C’est à vous, Monsieur, qu’on peut, avec confiance, en déférer l’emploi, et c’est à vous que j’en adresse les vœux et l’augure. La raison et la patrie nous appellent ; éclairés par l’étude du monde, échauffés par l’amour du vrai, et réunis à ceux de nos contemporains qui se sont illustrés dans la carrière de Thalie, redoublons nos efforts pour y ramener ce bon sens, cette noblesse, cette chaleur, enfin cette force comique que les caractères peuvent seuls donner, par leur vérité, leurs effets et leurs contrastes. Mais comme la leçon utile n’est jamais plus sure de son succès, que quand elle est présentée par le plaisir, cherchons à rappeler sur la scène le vrai ton de plaisanterie noble, heureuse et sans effort, dont on se pique si aisément sans l’avoir, et ramenons cette véritable joie de l’ame, cette gaieté naturelle et sincère qui est si bonne et si rare. Par le choix de nos tableaux, par l’utilité de leur objet, par l’énergie et les graces de l’exécution, méritons, s’il se peut, le suffrage éclairé de notre auguste maître ; méritons, qu’au sortir des travaux qui occupent chaque jour pour la félicité publique le père de la patrie, ses regards sublimes s’abaissent sur nos jeux.

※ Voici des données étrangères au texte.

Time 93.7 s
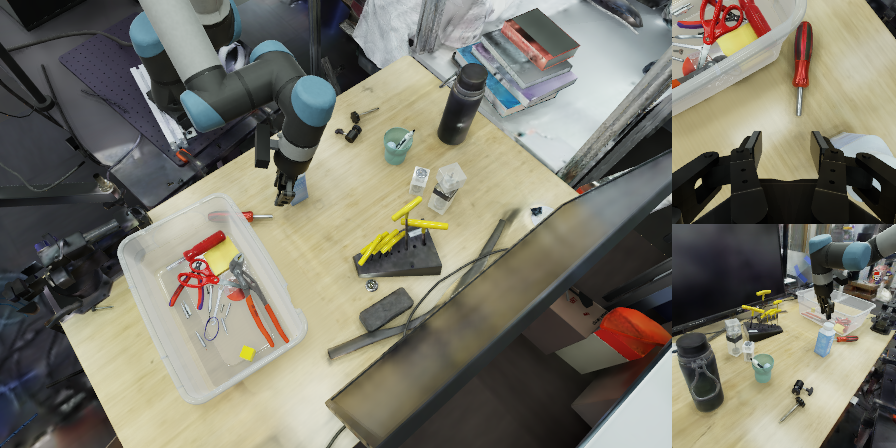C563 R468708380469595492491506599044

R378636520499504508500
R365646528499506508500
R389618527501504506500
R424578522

Quel succès plus intéressant pour nos ouvrages, quel prix plus cher et plus glorieux de nos veilles, que de délasser quelquefois, et de pouvoir amuser, dans ses nobles loisirs, le plus grand, le plus cher et le plus heureux des Monarques !
-
M. de Boissy prononça son remercîment en vers ; cet exemple avoit été donné par M. de Crébillon et suivi par M. de la Chaussée, lors de leur réception à l’Académie.
-
M. de la Chaussée.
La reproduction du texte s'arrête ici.